FAACAPI is defined as: #define FAACAPI __stdcall
faacEncConfigurationPtr is defined:
typedef struct faacEncConfiguration
{
int version;
char *name;
char *copyright;
unsigned int mpegVersion;
unsigned long bitRate;
unsigned int inputFormat;
int shortctl;
psymodellist_t *psymodellist;
int channel_map[64];
} faacEncConfiguration, *faacEncConfigurationPtr;
AFAIK this means that the return type of the function is a reference to this struct?
And faacEncHandle is:
typedef struct {
unsigned int numChannels;
unsigned long sampleRate;
...
SR_INFO *srInfo;
double *sampleBuff[MAX_CHANNELS];
...
double *freqBuff[MAX_CHANNELS];
double *overlapBuff[MAX_CHANNELS];
double *msSpectrum[MAX_CHANNELS];
CoderInfo coderInfo[MAX_CHANNELS];
ChannelInfo channelInfo[MAX_CHANNELS];
PsyInfo psyInfo[MAX_CHANNELS];
GlobalPsyInfo gpsyInfo;
faacEncConfiguration config;
psymodel_t *psymodel;
/* quantizer specific config */
AACQuantCfg aacquantCfg;
/* FFT Tables */
FFT_Tables fft_tables;
int bitDiff;
} faacEncStruct, *faacEncHandle;
So within that struct we see a lot of other types... hmm.
Essentially, I'm trying to figure out how to deal with these types in my managed wrapper?
Do I need to create versions of these types/structs, in C#? Something like this:
[StructLayout(LayoutKind.Sequential)]
struct faacEncConfiguration
{
uint useTns;
ulong bitRate;
...
}
If so then can the runtime automatically "map" these objects onto eachother?
And, would I have to create these "mapped" types for all the types in these return types/parameter type hierarchies, all the way down until I get to all primitives?
I know this is a broad topic, any advice on getting up-to-speed quickly on what I need to learn to make this happen would be very much appreciated! Thanks!
Your are on the right track with how you would need to create managed structures that represent unamanged structures for use with P/Invoke.
It is however not the best strategy for interop with unmanaged libraries, because using this API from C# would still feel like using a C API - create and initialise a structure, pass it to a function and get some other structure in return.
It is OK to use P/Invoke for an odd function call that is not otherwise exposed as .NET API, but for a full blown API wrapper I would highly recommend using managed C++(C++/CLI). It is absolutely unparalleled in creating unmanaged interop layers for .NET.
The biggest challenge would be to convert this essentially C interface into an object orientated interface where you call methods off objects, as opposed to calling global functions with structures of all-public members.
As you start writing elaborate structure graphs for P/Invoke you would yourself having to deal with quite a bit of "magic" that governs how managed primitive types convert to unmanaged types. Often, using incorrect types will cause a run-time error.

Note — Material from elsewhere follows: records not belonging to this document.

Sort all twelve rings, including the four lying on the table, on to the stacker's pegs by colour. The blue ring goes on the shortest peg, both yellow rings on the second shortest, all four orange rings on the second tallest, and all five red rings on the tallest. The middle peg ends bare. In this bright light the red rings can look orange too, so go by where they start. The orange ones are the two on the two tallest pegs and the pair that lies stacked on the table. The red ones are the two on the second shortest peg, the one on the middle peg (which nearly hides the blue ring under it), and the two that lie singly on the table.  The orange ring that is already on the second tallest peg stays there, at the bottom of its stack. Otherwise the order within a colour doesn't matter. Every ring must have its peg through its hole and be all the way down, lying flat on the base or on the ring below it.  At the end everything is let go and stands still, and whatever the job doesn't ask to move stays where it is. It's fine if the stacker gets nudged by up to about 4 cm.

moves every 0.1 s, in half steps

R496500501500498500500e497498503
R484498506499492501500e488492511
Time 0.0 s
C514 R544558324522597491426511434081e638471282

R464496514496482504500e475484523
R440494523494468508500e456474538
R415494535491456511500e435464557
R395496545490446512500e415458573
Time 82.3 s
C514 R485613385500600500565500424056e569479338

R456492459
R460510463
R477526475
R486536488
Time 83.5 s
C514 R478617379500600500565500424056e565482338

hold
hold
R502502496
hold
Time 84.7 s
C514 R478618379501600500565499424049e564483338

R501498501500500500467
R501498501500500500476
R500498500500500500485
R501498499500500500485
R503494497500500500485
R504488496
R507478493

With managed C++ (IJW - It Just Works) you define managed structures, classes, interfaces in C++, which allows more natural use of the underlying library and a more native interface to your C# application.
This is a great overview of C++/CLI. Also MSDN has extensive documentation for all managed C++ features.
Yes, you would need to declare all these structures in c#. Be careful to declare members with correct sizes. For example, 'long' is 32-bit in C++, but 64-bit in C#. For a pointer or void* in C++, use IntPtr in C#, etc.